I also had the symptoms that you describe, (occasional pain/burning sensation on the sole of one or both feet, occasional random points of sharp pain on top of a foot, twitches of or near an eyelid - sometimes adjacent to an eye on my temple). I'm convinced that those symptoms are associated with peripheral neuropathy due to gluten-sensitivity. Some of those symptoms resolved after I adopted the diet, (such as the twitches, and painful/burning soles), but in the case of my feet/lower legs, the result was a permanent loss of virtually all of my sense of touch, and a loss of reflexes. I have regained reflexive response, after taking Metanx, (a megadose combination of B-6 B-9, and B-12), for a year, and I can now faintly feel a pin prick anywhere on my feet or lower legs, but so far, that's the limit of my improvement. A pin prick doesn't really hurt - I can just feel that something is going on there. Similar to a diabetic with peripheral neuropathy, I can accidentally incur a toe injury, and never feel it, so I have to keep an eye out for infections that I can't feel, lest it result in requiring an amputation.
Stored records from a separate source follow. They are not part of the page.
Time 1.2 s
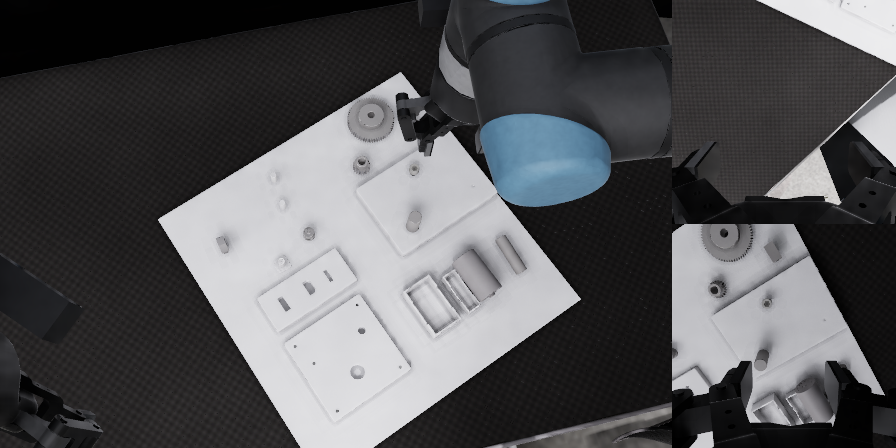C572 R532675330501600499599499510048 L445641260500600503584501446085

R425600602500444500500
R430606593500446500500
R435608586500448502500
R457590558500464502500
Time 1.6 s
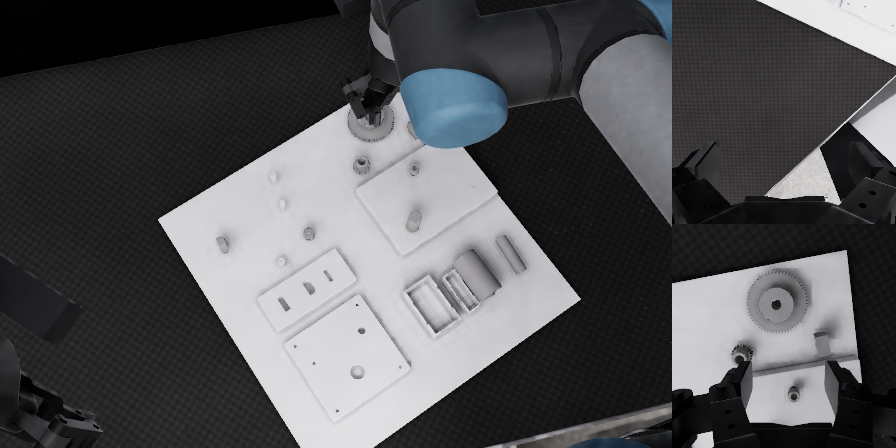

Somewhere along the line, before I adopted the diet, I lost my ability to sense hunger pangs. So obviously I have damage to either my enteric nervous system, or my central nervous system, or both. I also never have a headache, anymore. Never. If I bump my head, I can feel a slight superficial pain, (on the surface), but not a true headache, (internal). While I was reacting, headaches and migraines were a regular problem. Sometimes I wonder if I may have simply lost my ability to feel a headache, due to a disconnect in my central nervous system. :shrug.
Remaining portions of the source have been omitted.